“She became a superstar in the year of Star Wars, the Concorde, Elvis’ death, New York’s blackout, Jimmy Carter’s inauguration and FM music that imagined utopia in the midst of stagflation,” Simon Morrison (Music, Slavic Languages and Literatures), director of the Humanities Council’s Fund for Canadian Studies, writes in his new book on Fleetwood Mac lead vocalist Stevie Nicks. “Mirror in the Sky: The Life and Music of Stevie Nicks” (University of California Press) draws from existing oral histories with Nicks, dozens of exclusive interviews with musicians and producers who worked with her, and Morrison’s archival discoveries.
Morrison received the University’s Howard T. Behrman Award for Distinguished Achievement in the Humanities in May. An archival historian specializing in 20th-century Russian and Soviet music, he is also a sought-after lecturer and speaker in the public humanities.

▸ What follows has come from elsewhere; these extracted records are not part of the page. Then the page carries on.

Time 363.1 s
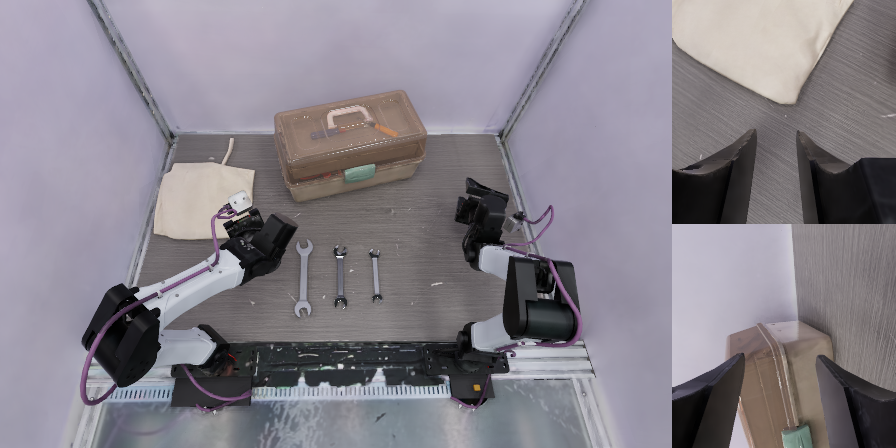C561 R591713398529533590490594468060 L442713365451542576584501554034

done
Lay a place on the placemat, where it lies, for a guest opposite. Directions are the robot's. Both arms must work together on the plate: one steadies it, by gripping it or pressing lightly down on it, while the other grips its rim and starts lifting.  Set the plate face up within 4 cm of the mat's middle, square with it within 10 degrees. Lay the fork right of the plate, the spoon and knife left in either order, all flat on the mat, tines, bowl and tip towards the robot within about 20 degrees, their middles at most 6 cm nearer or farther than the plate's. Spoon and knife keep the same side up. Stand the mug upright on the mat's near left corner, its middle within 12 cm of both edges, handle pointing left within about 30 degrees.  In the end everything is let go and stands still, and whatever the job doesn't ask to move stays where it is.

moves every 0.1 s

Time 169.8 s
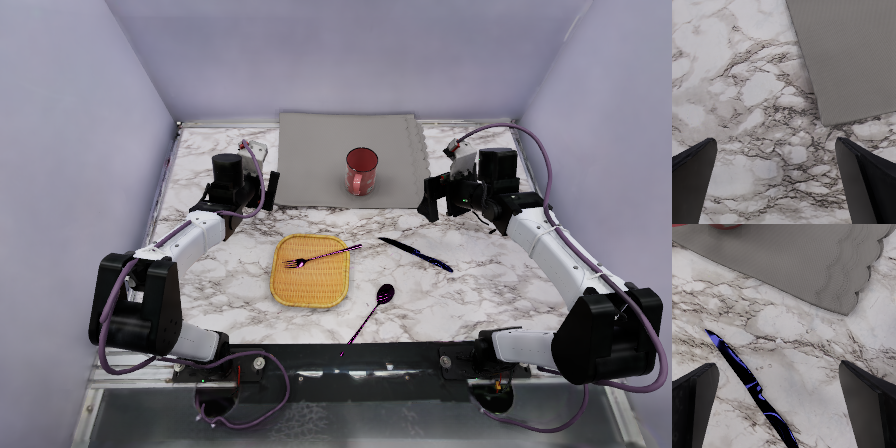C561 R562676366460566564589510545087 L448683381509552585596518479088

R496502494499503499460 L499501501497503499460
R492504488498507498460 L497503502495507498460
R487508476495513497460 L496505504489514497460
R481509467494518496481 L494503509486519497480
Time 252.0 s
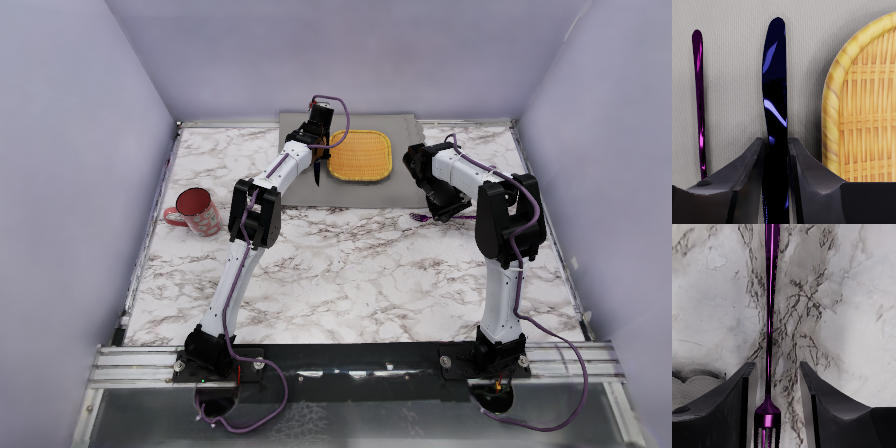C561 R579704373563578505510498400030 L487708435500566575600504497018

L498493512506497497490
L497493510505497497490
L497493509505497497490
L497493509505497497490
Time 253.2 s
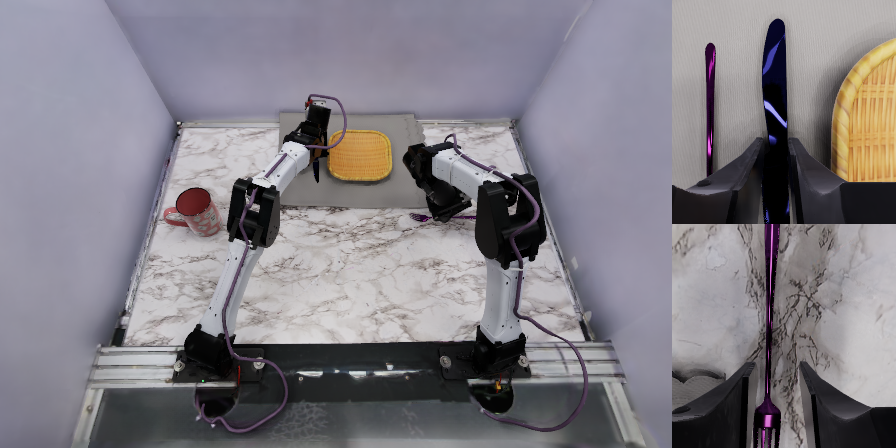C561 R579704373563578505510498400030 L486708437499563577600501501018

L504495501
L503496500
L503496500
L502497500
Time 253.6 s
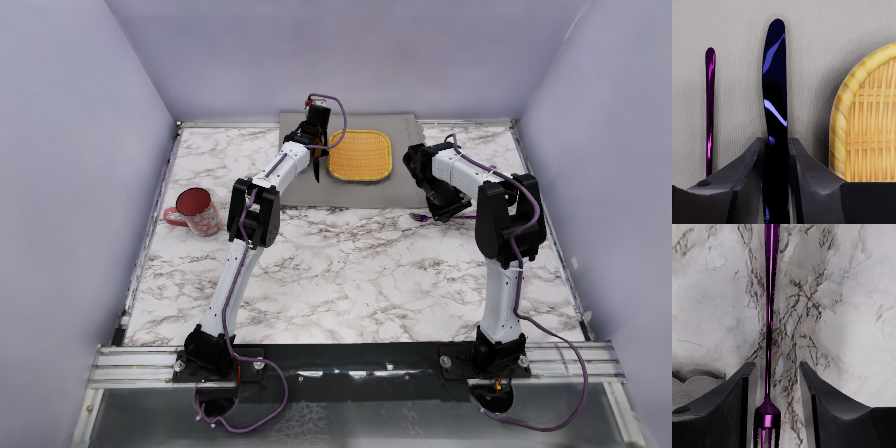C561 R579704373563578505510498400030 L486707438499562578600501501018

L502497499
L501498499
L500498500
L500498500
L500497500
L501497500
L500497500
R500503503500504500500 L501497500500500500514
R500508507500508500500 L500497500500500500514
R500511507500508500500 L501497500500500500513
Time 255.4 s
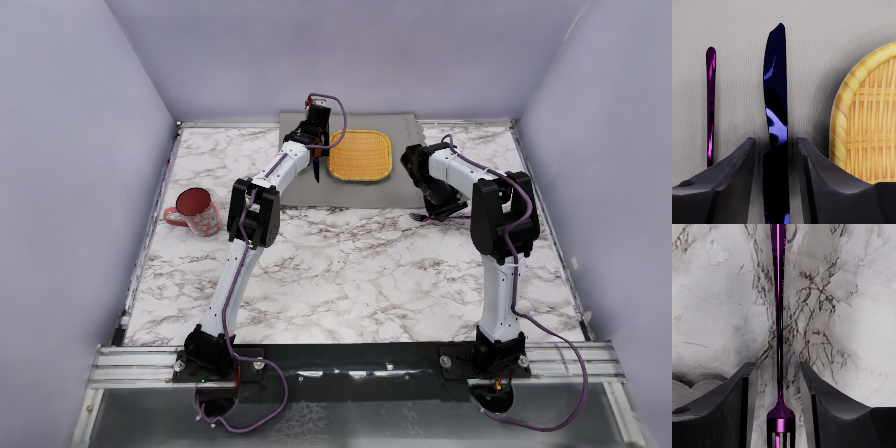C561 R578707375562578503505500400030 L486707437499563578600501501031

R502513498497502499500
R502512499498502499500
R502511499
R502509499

“Throughout the book, I write about Nicks’ music coming from a place that is much bigger on the inside than the outside, where feelings are more significant than thoughts or actions,” Morrison said, in a story featured on the University homepage.
Morrison will appear on November 10 at 6 p.m. at Labyrinth Books, in conversation with music historian and scholar and Stevie Nicks super-fan Mindy Gonzales-Backen. This event, co-sponsored by the Humanities Council, is part of joint programming between Labyrinth Books and the Princeton Public Library.